POST https://api.merius.ai/chat/completions

Request

curl https://api.merius.ai/v1/chat/completions \
  -H "Authorization: Bearer $MERIUS_API_KEY" \
  -H "Content-Type: application/json" \
  -d '{
    "model": "qwen/qwen3-30b-a3b",
    "messages": [
      {"role": "system", "content": "You are concise."},
      {"role": "user", "content": "Name three primary colors."}
    ],
    "temperature": 0.7
  }'

Request parameters #

The request body is JSON. model and messages are required; the rest are optional and share OpenAI’s semantics and defaults.
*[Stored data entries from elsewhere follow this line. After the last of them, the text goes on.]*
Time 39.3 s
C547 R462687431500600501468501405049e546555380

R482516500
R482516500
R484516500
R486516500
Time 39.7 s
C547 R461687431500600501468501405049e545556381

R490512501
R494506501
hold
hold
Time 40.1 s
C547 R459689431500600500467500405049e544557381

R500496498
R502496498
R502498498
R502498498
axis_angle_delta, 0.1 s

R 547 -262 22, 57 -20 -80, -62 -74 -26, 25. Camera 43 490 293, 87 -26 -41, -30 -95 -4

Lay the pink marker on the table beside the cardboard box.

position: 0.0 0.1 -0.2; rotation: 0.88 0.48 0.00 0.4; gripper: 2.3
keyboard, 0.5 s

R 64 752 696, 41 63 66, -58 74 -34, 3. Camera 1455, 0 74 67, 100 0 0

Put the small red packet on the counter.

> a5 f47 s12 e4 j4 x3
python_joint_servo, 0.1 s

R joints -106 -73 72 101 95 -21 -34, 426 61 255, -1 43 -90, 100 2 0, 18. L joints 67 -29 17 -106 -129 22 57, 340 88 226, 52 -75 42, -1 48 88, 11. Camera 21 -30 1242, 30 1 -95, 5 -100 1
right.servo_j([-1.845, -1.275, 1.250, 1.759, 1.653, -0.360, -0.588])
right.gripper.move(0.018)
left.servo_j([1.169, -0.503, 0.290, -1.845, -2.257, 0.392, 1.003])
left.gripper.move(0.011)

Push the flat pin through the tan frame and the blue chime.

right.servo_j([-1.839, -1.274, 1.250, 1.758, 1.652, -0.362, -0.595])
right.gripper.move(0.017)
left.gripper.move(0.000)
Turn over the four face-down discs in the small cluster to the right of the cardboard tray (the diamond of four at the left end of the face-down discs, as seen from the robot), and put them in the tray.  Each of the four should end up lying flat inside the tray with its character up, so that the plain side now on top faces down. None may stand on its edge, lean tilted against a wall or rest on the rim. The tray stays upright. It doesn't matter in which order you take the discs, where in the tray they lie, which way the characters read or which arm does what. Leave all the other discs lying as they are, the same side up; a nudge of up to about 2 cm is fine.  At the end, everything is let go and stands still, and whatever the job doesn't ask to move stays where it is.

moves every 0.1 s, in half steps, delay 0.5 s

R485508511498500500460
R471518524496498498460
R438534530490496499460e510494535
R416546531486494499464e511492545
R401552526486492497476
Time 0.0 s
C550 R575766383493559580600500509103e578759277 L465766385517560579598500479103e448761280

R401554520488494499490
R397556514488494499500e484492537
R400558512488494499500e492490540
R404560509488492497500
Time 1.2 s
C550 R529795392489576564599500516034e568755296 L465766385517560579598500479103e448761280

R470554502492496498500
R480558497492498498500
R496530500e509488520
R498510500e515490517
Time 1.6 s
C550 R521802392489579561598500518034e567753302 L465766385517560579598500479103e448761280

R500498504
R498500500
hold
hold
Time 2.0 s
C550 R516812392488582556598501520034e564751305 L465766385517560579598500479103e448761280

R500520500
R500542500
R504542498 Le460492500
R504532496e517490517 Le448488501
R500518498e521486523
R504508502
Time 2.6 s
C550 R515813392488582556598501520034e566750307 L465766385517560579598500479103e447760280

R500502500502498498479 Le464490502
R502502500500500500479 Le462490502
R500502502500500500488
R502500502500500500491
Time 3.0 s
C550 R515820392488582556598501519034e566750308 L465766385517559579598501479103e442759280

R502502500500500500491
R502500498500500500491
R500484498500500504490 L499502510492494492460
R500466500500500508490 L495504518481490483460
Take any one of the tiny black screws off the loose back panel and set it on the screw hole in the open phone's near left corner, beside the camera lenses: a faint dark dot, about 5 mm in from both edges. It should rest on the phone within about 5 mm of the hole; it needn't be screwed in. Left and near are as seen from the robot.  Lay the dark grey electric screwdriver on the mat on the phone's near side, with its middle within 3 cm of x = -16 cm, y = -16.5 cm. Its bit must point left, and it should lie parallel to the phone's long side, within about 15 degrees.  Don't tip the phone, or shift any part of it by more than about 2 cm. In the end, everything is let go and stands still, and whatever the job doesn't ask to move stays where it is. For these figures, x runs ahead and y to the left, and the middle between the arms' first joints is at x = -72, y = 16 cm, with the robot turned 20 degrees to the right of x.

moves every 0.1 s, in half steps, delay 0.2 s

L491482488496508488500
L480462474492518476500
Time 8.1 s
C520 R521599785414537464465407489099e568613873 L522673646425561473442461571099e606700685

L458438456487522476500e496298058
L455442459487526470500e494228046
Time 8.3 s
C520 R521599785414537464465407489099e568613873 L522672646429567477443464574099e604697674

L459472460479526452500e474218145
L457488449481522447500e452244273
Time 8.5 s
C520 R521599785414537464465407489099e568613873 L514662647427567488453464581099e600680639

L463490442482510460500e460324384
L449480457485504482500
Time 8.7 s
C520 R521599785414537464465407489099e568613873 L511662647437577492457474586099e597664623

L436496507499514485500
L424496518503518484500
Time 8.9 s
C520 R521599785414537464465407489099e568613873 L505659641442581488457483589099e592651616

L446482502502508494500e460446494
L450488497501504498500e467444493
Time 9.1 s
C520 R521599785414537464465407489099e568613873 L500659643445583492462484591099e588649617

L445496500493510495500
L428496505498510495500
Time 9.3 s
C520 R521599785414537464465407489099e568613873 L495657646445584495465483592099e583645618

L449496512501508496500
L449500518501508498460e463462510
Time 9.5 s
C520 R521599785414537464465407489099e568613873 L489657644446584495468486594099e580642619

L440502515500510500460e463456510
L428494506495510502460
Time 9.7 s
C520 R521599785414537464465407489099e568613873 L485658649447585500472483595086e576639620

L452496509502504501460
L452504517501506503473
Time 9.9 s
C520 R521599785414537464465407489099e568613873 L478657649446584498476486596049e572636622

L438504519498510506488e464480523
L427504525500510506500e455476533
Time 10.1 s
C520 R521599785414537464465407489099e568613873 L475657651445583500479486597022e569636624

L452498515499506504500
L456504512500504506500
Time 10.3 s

Parameter	Type	Description
`model` required	string	The model slug to call, e.g. qwen/qwen3-30b-a3b. See the Models page for the full list.
`messages` required	array	The conversation so far, as objects with a role (system, user, or assistant) and content.
`temperature`	number	Sampling temperature, 0–2. Higher is more random, lower is more focused. Default 1.
`top_p`	number	Nucleus sampling, 0–1. An alternative to temperature; adjust one, not both. Default 1.
`max_tokens`	integer	Upper bound on tokens generated in the completion. Defaults to the model’s remaining context.
`stream`	boolean	Stream the response as server-sent events. Default false. See Streaming.
`stop`	string \| array	Up to four sequences where generation stops. The stop text is not included in the output.
`presence_penalty`	number	Between -2 and 2. Positive values push the model toward new topics. Default 0.
`frequency_penalty`	number	Between -2 and 2. Positive values discourage repeating the same tokens. Default 0.
`seed`	integer	Best-effort determinism: the same seed and parameters return a similar result where supported.
`tools`	array	Function definitions the model may call. See Function calling.
`response_format`	object	Request JSON or a JSON schema for structured outputs. See Structured outputs.

The response object #

A non-streaming request returns a single chat-completion object. The generated text is in choices[0].message.content; usage reports token counts for the call.

Response

{
  "id": "chatcmpl-9f3a…",
  "object": "chat.completion",
  "created": 1768000000,
  "model": "qwen/qwen3-30b-a3b",
  "choices": [
    {
      "index": 0,
      "message": {"role": "assistant", "content": "Red, blue, and yellow."},
      "finish_reason": "stop"
    }
  ],
  "usage": {"prompt_tokens": 18, "completion_tokens": 7, "total_tokens": 25}
}

Response fields #

Field	Type	Description
`id`	string	Unique identifier for the completion.
`object`	string	Always chat.completion (or chat.completion.chunk when streaming).
`created`	integer	Unix timestamp (seconds) of when the completion was created.
`model`	string	The model that produced the response.
`choices`	array	The generated choices. Each has an index, a message, and a finish_reason.
`finish_reason`	string	Why generation stopped: stop, length, tool_calls, or content_filter.
`usage`	object	Token counts: prompt_tokens, completion_tokens, and total_tokens.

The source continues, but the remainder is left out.